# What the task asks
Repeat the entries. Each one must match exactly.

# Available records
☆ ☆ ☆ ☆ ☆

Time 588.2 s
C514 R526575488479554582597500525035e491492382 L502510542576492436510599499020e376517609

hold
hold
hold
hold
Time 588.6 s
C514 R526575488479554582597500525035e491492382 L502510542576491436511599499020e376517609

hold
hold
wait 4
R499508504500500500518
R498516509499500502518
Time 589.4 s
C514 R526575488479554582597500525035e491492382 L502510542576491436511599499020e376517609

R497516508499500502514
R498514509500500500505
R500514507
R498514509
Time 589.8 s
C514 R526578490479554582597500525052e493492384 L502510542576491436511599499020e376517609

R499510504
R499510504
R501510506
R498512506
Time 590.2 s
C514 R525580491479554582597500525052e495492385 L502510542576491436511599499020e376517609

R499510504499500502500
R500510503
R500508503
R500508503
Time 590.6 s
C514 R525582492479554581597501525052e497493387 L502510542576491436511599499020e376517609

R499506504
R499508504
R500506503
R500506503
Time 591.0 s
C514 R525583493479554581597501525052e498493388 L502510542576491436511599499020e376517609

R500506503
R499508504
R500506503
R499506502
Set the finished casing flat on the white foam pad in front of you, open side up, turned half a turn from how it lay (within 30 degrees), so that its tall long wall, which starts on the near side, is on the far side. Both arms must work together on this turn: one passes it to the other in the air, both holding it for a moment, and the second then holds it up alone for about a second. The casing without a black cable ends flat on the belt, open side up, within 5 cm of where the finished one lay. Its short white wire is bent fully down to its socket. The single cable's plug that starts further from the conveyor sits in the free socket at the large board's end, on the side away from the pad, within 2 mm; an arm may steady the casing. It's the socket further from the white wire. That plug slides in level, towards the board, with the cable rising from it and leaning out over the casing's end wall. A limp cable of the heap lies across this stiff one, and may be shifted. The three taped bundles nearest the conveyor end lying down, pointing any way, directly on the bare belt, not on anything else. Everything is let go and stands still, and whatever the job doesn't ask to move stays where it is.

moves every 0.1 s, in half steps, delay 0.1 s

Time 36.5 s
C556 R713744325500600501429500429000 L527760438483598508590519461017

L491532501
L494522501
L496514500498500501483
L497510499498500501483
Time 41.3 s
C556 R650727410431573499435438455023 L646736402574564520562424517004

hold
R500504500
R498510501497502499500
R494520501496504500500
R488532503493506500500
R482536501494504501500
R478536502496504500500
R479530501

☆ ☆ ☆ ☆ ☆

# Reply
Time 588.2 s
C514 R526575488479554582597500525035e491492382 L502510542576492436510599499020e376517609

hold
hold
hold
hold
Time 588.6 s
C514 R526575488479554582597500525035e491492382 L502510542576491436511599499020e376517609

hold
hold
wait 4
R499508504500500500518
R498516509499500502518
Time 589.4 s
C514 R526575488479554582597500525035e491492382 L502510542576491436511599499020e376517609

R497516508499500502514
R498514509500500500505
R500514507
R498514509
Time 589.8 s
C514 R526578490479554582597500525052e493492384 L502510542576491436511599499020e376517609

R499510504
R499510504
R501510506
R498512506
Time 590.2 s
C514 R525580491479554582597500525052e495492385 L502510542576491436511599499020e376517609

R499510504499500502500
R500510503
R500508503
R500508503
Time 590.6 s
C514 R525582492479554581597501525052e497493387 L502510542576491436511599499020e376517609

R499506504
R499508504
R500506503
R500506503
Time 591.0 s
C514 R525583493479554581597501525052e498493388 L502510542576491436511599499020e376517609

R500506503
R499508504
R500506503
R499506502
Set the finished casing flat on the white foam pad in front of you, open side up, turned half a turn from how it lay (within 30 degrees), so that its tall long wall, which starts on the near side, is on the far side. Both arms must work together on this turn: one passes it to the other in the air, both holding it for a moment, and the second then holds it up alone for about a second. The casing without a black cable ends flat on the belt, open side up, within 5 cm of where the finished one lay. Its short white wire is bent fully down to its socket. The single cable's plug that starts further from the conveyor sits in the free socket at the large board's end, on the side away from the pad, within 2 mm; an arm may steady the casing. It's the socket further from the white wire. That plug slides in level, towards the board, with the cable rising from it and leaning out over the casing's end wall. A limp cable of the heap lies across this stiff one, and may be shifted. The three taped bundles nearest the conveyor end lying down, pointing any way, directly on the bare belt, not on anything else. Everything is let go and stands still, and whatever the job doesn't ask to move stays where it is.

moves every 0.1 s, in half steps, delay 0.1 s

Time 36.5 s
C556 R713744325500600501429500429000 L527760438483598508590519461017

L491532501
L494522501
L496514500498500501483
L497510499498500501483
Time 41.3 s
C556 R650727410431573499435438455023 L646736402574564520562424517004

hold
R500504500
R498510501497502499500
R494520501496504500500
R488532503493506500500
R482536501494504501500
R478536502496504500500
R479530501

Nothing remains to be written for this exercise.